Since writing that particular thread, I have seen some stories where the H would get hyper-focused on the MBR issue, but would ignore other equally important issues. The whole purpose gets lost, when he can't stay objective. In some cases, it just became a battle of the wills to see which spouse remained in the MBR.....and sometimes it caused bad outcomes. I still feel the faithful spouse should have the MBR, but not at the point of getting into a domestic violence situation. If she's going to get physically violent, or call the cops and get you arrested b/c you are trying to force her out of the MBR (which actually happened in one case)......I think that's carrying things too far. It caused a lot of problems for that man....and in the end, he still didn't get the MBR! The whole purpose behind separating her from the MBR, was lost in that situation. My point is to always use your head about these type of things suggested on the board. Understand the purpose behind your action.

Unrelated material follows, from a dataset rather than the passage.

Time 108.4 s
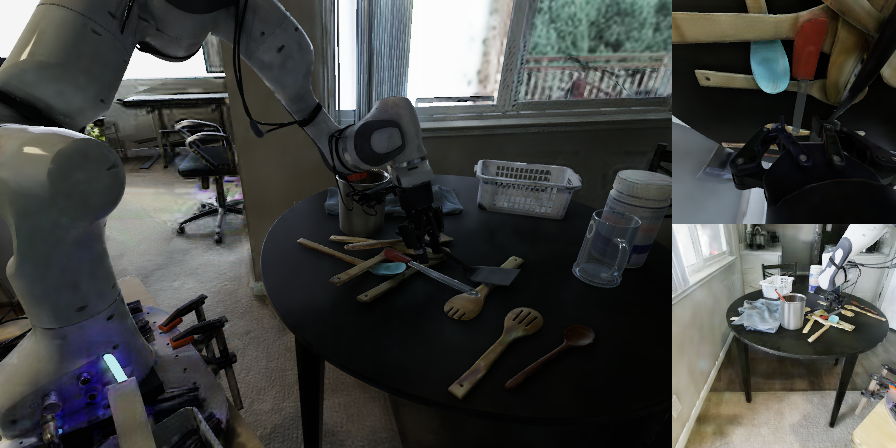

Here's the thing. You know your W, better than anyone else. If you know she's going to fight you to the death and things may turn badly......then, I think you have to decide if it is worth it. You shouldn't do it just b/c I or someone else feels it is right. You have to do what you believe strongly about.....and you have to stay balanced about these things. That's why I am always saying to know what your values and core beliefs are....b/c they should be the foundation of your decisions.
Choose the hill you want to die on, and if it's the MBR....then you probably know what you will be facing and what you'll have to do. (Maybe it won't be a hill you have to die on, IDK). You have to decide if it's worth it or not. If there are other hills you feel are more important to die on, then that should be your decision to make. Stay objective about your situation.
Does any of this make sense, or do I sound as if I'm talking out of both sides of my mouth?
It is not about what you feel should work in your M. It is about doing the work that gets the right results. Do what works!